Levé tôt pour entreprendre le chemin de retour vers Chengdu … Dix heures de route au bas mot …

Dimanche 26 juillet

Levé à six heures. Dix heures de route en perspective … Quelques rares arrêts, presque toujours pour shopping … Enfin, il nous annonce que nous allons visiter l’un des plus grands ateliers de tissage de la soie en Chine. D’après lui, cette visite est imposée par les autorités car elle a reçue la bénédiction de l’actuel président.

Je me réjouis d’avance à l’idée de pouvoir photographier des ouvriers à leur poste de travail, comme dans les années soixante–dix aux usines Olivetti en Italie.

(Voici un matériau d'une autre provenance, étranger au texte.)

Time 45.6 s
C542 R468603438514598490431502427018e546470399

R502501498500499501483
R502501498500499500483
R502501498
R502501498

A la descente des cars, même rituel. Une cohorte de guide nous fait mettre en rang, chacun derrière sa bannière. Grandes enfilades de galeries didactiques : origine de la soie, route de la soie, différentes qualités …

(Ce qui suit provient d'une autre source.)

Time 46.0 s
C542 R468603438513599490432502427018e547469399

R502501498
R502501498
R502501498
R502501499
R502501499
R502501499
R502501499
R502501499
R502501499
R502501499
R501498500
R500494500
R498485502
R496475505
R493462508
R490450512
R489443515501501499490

J’aperçois sur un écran de contrôle, plusieurs vues des ateliers de tissage, déserts pour la plupart, sauf un où il me semble apercevoir un ouvrier …

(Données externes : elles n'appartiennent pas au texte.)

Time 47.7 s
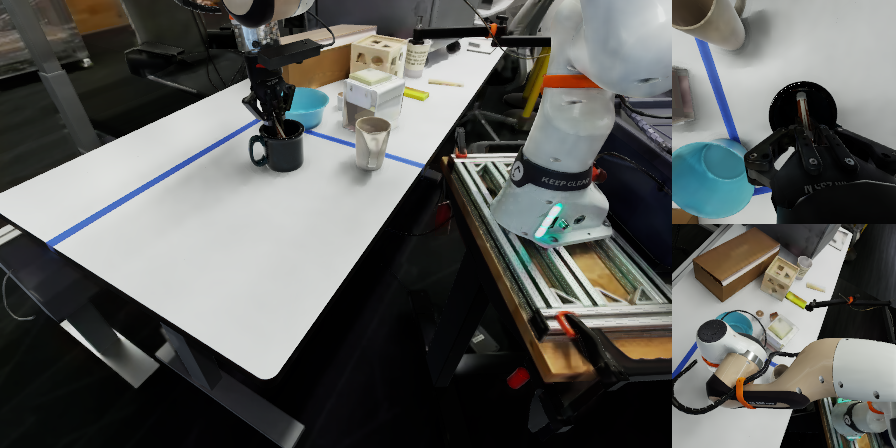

Arrivés dans un vaste hall où une bonne douzaine d’immenses lits sont alignés à la queue leu leu … Tous, bien entendu, recouverts de somptueuses parures en soie.

De chaque côté de cette salle d’exposition, des alvéoles assez larges pour contenir un groupe de touristes. Notre groupe y pénètre en bon ordre. Aussitôt entrés, une tenture est tirée derrière nous et le piège se referme.

Au milieu de la pièce un vaste plateau surélevé de trois mètres sur deux, recouvert de soieries. Aux murs, de splendides couvre lits en soie. Nous allons subir pendant une demi-heure le baratin du bonimenteur qui vante sa marchandise. Bien sûr c’est superbe ! Couleurs, dessins, matière …

A la fin de cet interminable boniment, craché par la sempiternelle sono portative, l’annonce des prix (Ning Xin me traduit). Rapidement décroissants comme dans toute foire commerciale. Les Da Ma présentes sont très intéressées et commencent à acheter en grandes quantités et les meilleures pièces. Le guide discute avec le vendeur. Il aura sûrement une bonne ristourne … Retour vers le car …

Ah ! L’ère Maoïste est bien finie. Imaginons la même visite il y trente ans …

Larges banderoles à l’arrivée des cars pour vanter les gains de productivité de l’atelier. Salutations de la délégation des responsables de l’usine et de la section locale du Parti. Visite détaillée, poste par poste des différentes étapes de la fabrication. Après quatre heures d’éprouvante déambulation, arrêt dans une petite pièce où on nous sert de l’eau chaude, conservée dans de grands thermos. C’est le moment où le responsable du Parti nous présente l’ouvrière ou l’ouvrier le plus méritant. Comme toujours, il a une bonne tête, il est franc, il rayonne d’optimisme en un avenir meilleur. En tant qu’hôtes étrangers de la République Populaire de Chine, il est de notre devoir de remercier et de placer l’incontournable couplet sur l’indéfectible amitié entre les peuples …

On s’y croirait, n’est-ce pas ?

Lundi 27 juillet

Chengdu.

Demi journée de repos après le long trajet de retour depuis les Jiuzhaigou valleys.

Logés dans un vaste appart’ hôtel, au 22ème étage d’un tour avec une large vue sur Chengdu.

Logement moderne, très propre, bien équipé mais mal conçu.

Lit immense (king size, deux mètres de large), dans une petite chambre d’où impossibilité de placer des tables de nuit ou de disposer d’une tablette pour poser sa valise.

De prime abord, Chengdu se montre plus accueillante que Chongqing, plus ombragée, plus resserrée. Elle est aussi plus ancienne.